第72話 サマーブリーズ(後編)


 正午前になると、皆一度テラスに戻り、雅子や老婦人が作ったカレーを昼食に食べた。


 昼食を食べ終えた後は、晶が丸々と大きなスイカを持ってきて、「スイカ割りやろう!」と、食休みする一同に声を掛けた。


 スイカ割り一番手は、星華だった。

 ビニールシートの上にスイカを置き、星華が目隠しをして回った後、みんなの指示を受けて棒を振り降ろすが、端の方をかすってしまい、割れなかった。


 続いて利久がチャレンジすると、半分程ヒビが入り、最後にシーザーが割ったところで、晶が切り分けて、晶子がお皿にスイカを乗せてくれた。


 スイカを食べ終わると、今度は「ビーチバレーやらないか?」と、シーザーが提案する。


 ネットはないのでパスだけになるが、バレー部の風麻、奏音、爽太はやる気満々だ。

 ギラギラとした砂浜の上で円陣を作ると、名前を呼びあいながら、ビーチボールのパスをする。


 亜梨明は、その輪の外でみんながワイワイ言いながらバレーをする光景を眺めながら、「そっちそっち~!」「頑張って~!」と応援していた。


 直接みんなと遊べないものの、ボールがあちこちに飛んで、笑ったり焦ったりするみんなの様子を、亜梨明は一緒に参加してるような気持ちで楽しく見ていた。


「わ~!シーザーくん、すご~い!――……?」

 ファインプレーを見せたシーザーに感動していると、亜梨明の頭にふわりと何かが被せられた。


「熱中症対策よ。今日は日差しがとても強いから……」

 どうやら、亜梨明の熱中症を心配した雅子が、頭に大きな麦わら帽子をかぶせてくれたらしい。


「あ、ありがとうございます!」

 亜梨明がお礼を伝えると、雅子は少し離れたところに立てた、パラソルの下に行くよう促した。

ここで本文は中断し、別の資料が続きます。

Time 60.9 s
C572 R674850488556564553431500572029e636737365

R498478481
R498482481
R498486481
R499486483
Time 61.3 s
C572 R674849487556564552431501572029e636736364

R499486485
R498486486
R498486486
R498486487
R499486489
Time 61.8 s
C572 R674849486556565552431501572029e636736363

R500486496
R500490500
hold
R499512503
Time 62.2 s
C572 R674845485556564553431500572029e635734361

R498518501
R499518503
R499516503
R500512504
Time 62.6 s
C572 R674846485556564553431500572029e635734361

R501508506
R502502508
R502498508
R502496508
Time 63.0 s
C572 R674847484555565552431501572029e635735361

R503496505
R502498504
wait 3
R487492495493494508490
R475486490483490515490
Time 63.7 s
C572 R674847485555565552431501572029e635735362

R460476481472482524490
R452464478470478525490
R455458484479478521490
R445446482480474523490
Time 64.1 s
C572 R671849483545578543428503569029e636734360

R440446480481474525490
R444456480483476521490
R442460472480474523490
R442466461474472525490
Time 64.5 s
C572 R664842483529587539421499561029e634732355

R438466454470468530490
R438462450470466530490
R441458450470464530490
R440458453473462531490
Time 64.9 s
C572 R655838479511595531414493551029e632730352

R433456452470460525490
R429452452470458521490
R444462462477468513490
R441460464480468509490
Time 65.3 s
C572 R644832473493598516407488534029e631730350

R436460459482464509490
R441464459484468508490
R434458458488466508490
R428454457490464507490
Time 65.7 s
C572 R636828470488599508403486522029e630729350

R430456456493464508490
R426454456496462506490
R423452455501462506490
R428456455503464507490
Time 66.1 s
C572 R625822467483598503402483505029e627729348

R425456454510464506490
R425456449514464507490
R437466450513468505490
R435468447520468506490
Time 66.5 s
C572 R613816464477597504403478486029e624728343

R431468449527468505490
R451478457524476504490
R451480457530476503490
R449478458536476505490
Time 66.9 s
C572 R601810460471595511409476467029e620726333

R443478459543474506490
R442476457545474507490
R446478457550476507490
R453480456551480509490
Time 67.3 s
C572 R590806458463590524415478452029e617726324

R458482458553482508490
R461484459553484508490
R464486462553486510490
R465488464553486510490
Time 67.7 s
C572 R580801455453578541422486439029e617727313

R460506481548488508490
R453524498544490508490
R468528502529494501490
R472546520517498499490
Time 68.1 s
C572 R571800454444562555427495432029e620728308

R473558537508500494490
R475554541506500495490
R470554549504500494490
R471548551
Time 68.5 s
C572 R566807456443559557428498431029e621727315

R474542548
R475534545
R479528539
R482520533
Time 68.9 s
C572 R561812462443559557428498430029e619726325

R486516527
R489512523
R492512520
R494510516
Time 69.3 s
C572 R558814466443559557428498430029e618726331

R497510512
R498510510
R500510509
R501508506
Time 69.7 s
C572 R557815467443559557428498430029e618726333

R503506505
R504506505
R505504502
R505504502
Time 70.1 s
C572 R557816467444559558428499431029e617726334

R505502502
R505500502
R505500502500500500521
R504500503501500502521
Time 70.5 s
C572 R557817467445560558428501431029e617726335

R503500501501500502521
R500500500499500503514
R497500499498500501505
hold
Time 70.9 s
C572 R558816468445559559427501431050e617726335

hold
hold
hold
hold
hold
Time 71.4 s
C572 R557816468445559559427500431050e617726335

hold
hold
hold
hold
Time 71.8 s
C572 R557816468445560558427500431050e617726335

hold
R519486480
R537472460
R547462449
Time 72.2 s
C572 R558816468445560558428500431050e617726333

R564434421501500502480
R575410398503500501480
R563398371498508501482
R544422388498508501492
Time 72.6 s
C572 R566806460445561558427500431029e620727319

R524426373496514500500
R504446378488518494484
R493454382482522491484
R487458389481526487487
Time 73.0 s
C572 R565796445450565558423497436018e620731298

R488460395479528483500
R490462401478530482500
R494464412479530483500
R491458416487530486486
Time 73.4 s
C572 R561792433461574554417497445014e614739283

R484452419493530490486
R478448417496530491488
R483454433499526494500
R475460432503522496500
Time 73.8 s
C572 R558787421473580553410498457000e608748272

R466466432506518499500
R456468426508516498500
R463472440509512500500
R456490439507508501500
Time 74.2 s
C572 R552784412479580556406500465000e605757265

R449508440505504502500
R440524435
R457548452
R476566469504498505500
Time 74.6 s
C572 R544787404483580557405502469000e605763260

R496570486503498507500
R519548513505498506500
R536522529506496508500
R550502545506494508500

 亜梨明は雅子の後ろについて行き、日よけのパラソルの下でビーチバレーの観戦をすることにした。


 *


 亜梨明が円陣から離れたことに真っ先に気付いた風麻は、一人ぽつんとビニールシートの上に座る、彼女が気になった。


 遊びに夢中になってしまったが、みんなで遊びに来たのに、亜梨明が参加できない遊びでは、彼女は退屈で、寂しいのではないだろうか……?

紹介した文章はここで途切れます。